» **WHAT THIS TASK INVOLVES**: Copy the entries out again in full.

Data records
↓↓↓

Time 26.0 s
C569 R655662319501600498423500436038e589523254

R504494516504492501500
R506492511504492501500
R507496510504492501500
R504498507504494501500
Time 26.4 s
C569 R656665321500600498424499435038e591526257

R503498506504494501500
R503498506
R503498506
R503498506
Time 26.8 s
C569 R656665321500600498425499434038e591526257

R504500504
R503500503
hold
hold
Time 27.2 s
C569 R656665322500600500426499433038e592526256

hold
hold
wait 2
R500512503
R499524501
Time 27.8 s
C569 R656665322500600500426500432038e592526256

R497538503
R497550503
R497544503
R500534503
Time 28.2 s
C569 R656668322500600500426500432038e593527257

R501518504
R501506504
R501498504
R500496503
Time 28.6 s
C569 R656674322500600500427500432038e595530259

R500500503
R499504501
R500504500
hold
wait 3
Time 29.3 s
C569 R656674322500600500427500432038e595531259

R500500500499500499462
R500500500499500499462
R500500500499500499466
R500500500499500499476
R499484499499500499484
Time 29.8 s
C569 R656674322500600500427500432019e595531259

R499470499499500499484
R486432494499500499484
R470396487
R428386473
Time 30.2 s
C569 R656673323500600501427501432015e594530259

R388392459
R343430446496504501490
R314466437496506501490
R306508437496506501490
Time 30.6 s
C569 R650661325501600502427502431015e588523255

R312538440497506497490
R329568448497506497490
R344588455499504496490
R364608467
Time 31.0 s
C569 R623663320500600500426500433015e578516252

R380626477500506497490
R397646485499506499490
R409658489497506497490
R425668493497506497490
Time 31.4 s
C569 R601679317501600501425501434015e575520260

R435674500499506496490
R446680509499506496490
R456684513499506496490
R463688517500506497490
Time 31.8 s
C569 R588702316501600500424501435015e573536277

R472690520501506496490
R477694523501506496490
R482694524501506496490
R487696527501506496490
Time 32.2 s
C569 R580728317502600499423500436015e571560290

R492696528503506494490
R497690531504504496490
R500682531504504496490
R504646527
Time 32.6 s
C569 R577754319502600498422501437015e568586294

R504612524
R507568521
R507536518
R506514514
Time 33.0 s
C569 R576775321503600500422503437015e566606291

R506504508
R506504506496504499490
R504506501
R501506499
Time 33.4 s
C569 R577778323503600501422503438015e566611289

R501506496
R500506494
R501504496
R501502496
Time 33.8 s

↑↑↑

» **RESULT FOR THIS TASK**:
Time 26.0 s
C569 R655662319501600498423500436038e589523254

R504494516504492501500
R506492511504492501500
R507496510504492501500
R504498507504494501500
Time 26.4 s
C569 R656665321500600498424499435038e591526257

R503498506504494501500
R503498506
R503498506
R503498506
Time 26.8 s
C569 R656665321500600498425499434038e591526257

R504500504
R503500503
hold
hold
Time 27.2 s
C569 R656665322500600500426499433038e592526256

hold
hold
wait 2
R500512503
R499524501
Time 27.8 s
C569 R656665322500600500426500432038e592526256

R497538503
R497550503
R497544503
R500534503
Time 28.2 s
C569 R656668322500600500426500432038e593527257

R501518504
R501506504
R501498504
R500496503
Time 28.6 s
C569 R656674322500600500427500432038e595530259

R500500503
R499504501
R500504500
hold
wait 3
Time 29.3 s
C569 R656674322500600500427500432038e595531259

R500500500499500499462
R500500500499500499462
R500500500499500499466
R500500500499500499476
R499484499499500499484
Time 29.8 s
C569 R656674322500600500427500432019e595531259

R499470499499500499484
R486432494499500499484
R470396487
R428386473
Time 30.2 s
C569 R656673323500600501427501432015e594530259

R388392459
R343430446496504501490
R314466437496506501490
R306508437496506501490
Time 30.6 s
C569 R650661325501600502427502431015e588523255

R312538440497506497490
R329568448497506497490
R344588455499504496490
R364608467
Time 31.0 s
C569 R623663320500600500426500433015e578516252

R380626477500506497490
R397646485499506499490
R409658489497506497490
R425668493497506497490
Time 31.4 s
C569 R601679317501600501425501434015e575520260

R435674500499506496490
R446680509499506496490
R456684513499506496490
R463688517500506497490
Time 31.8 s
C569 R588702316501600500424501435015e573536277

R472690520501506496490
R477694523501506496490
R482694524501506496490
R487696527501506496490
Time 32.2 s
C569 R580728317502600499423500436015e571560290

R492696528503506494490
R497690531504504496490
R500682531504504496490
R504646527
Time 32.6 s
C569 R577754319502600498422501437015e568586294

R504612524
R507568521
R507536518
R506514514
Time 33.0 s
C569 R576775321503600500422503437015e566606291

R506504508
R506504506496504499490
R504506501
R501506499
Time 33.4 s
C569 R577778323503600501422503438015e566611289

R501506496
R500506494
R501504496
R501502496
Time 33.8 s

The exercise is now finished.